For approximately the last year, my friend M and I have been trying to troubleshoot his triple GTX580 workstation. We discovered that when the system is in SLI mode, any heavy GPU processing would cause the system to shutdown. After monitoring the temperature of each component, we found that the graphic cards were reaching their temperature threshold and shutting the system down. This led us to a long and winding bit of troubleshooting for each software and hardware component, including cleaning the GPU blocks, rearranging the cards and updating drivers.
Fast forward to this afternoon, when we had the chance to fully remove each card, reattach the block and test each card individually. What we found put the failure into the Aqua blocks we were using.
This is a photo of the block immediately after removal. Clearly the connection between block and card was incomplete, to the point of only 10-20% of the surface area is making contact. Clearly this results in terrible heat transfer and a serious increase in temperature. The thing is that we installed the block correctly according to the instructions: thin layer of thermal paste and securely fastening each screw.

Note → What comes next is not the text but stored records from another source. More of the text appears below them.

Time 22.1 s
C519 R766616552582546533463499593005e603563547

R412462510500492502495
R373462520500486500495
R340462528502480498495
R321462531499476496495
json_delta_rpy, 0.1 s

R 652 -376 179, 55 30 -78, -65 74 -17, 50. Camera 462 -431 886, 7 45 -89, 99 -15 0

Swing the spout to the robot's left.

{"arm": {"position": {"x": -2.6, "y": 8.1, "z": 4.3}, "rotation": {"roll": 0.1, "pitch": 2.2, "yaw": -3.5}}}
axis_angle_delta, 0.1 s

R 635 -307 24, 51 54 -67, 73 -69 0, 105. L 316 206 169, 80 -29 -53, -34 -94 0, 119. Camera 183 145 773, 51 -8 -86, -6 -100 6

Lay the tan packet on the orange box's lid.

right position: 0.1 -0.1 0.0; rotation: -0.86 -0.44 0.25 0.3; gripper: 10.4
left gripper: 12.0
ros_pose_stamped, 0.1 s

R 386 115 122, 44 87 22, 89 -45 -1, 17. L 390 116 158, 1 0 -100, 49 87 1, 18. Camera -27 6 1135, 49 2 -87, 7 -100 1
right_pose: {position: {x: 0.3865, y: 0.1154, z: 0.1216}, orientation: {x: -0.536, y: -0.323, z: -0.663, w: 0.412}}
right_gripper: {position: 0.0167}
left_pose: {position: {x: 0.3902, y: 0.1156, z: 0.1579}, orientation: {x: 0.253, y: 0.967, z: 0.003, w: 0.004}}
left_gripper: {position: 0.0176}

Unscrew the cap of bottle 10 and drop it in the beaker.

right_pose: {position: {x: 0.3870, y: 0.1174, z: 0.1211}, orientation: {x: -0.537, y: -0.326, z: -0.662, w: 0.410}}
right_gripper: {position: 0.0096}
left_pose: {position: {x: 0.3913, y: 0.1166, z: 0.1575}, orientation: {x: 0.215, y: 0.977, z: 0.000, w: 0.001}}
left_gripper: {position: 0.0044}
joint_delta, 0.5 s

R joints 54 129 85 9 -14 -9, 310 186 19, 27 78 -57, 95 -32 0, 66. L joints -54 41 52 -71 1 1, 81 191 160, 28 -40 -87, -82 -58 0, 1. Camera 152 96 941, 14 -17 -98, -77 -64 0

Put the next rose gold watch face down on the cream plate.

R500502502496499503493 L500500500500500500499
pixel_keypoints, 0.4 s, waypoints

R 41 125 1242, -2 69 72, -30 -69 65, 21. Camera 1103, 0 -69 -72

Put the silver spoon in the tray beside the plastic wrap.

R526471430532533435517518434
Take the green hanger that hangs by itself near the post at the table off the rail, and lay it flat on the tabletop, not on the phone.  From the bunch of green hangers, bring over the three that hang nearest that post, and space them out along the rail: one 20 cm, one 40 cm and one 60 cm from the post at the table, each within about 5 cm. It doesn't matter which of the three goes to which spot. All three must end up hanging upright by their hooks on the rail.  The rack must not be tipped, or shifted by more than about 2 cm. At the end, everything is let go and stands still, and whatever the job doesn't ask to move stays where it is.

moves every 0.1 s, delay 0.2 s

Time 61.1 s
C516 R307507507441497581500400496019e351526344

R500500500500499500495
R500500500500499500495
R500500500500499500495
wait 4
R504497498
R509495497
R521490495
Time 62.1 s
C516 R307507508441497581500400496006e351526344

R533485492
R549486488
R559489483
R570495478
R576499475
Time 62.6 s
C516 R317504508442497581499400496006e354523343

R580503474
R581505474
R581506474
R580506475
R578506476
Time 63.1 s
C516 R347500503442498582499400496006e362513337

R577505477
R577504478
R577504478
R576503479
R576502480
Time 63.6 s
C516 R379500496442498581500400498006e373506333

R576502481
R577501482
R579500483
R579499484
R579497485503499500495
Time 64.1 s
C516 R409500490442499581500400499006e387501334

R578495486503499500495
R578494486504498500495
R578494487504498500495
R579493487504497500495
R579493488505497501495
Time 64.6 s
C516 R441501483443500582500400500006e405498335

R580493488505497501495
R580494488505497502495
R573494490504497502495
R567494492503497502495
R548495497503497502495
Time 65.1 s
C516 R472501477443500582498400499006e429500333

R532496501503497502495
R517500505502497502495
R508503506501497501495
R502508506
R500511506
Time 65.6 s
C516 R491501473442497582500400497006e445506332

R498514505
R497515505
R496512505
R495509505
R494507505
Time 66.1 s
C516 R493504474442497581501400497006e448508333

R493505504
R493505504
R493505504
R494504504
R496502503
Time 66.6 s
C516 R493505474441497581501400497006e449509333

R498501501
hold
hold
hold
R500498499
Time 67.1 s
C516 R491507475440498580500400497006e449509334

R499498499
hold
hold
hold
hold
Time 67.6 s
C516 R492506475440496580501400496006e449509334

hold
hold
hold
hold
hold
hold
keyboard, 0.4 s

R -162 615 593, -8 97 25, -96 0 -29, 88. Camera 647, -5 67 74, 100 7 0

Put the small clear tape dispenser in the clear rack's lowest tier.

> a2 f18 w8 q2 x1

In order to correct the issue, we had to put a lot of thermal paste onto the chip. This is not optimal.
This is the only way we've been able to get a proper connection, and it results in a substantial bow in the PCB.
It appears to be a manufacturing issue, as installing the block correctly does not result in a proper connection. Is this a design error, known manufacturing defect or a bad batch? All three blocks we're using exhibit the same problem, which appears to be incorrect depth of the main chip pad.
EDIT: The end result of tightening the block and adding extra paste is a rather efficient bit of heat transfer. The cards are operating at approx 35C at idle, and rarely hit higher than 46C under load.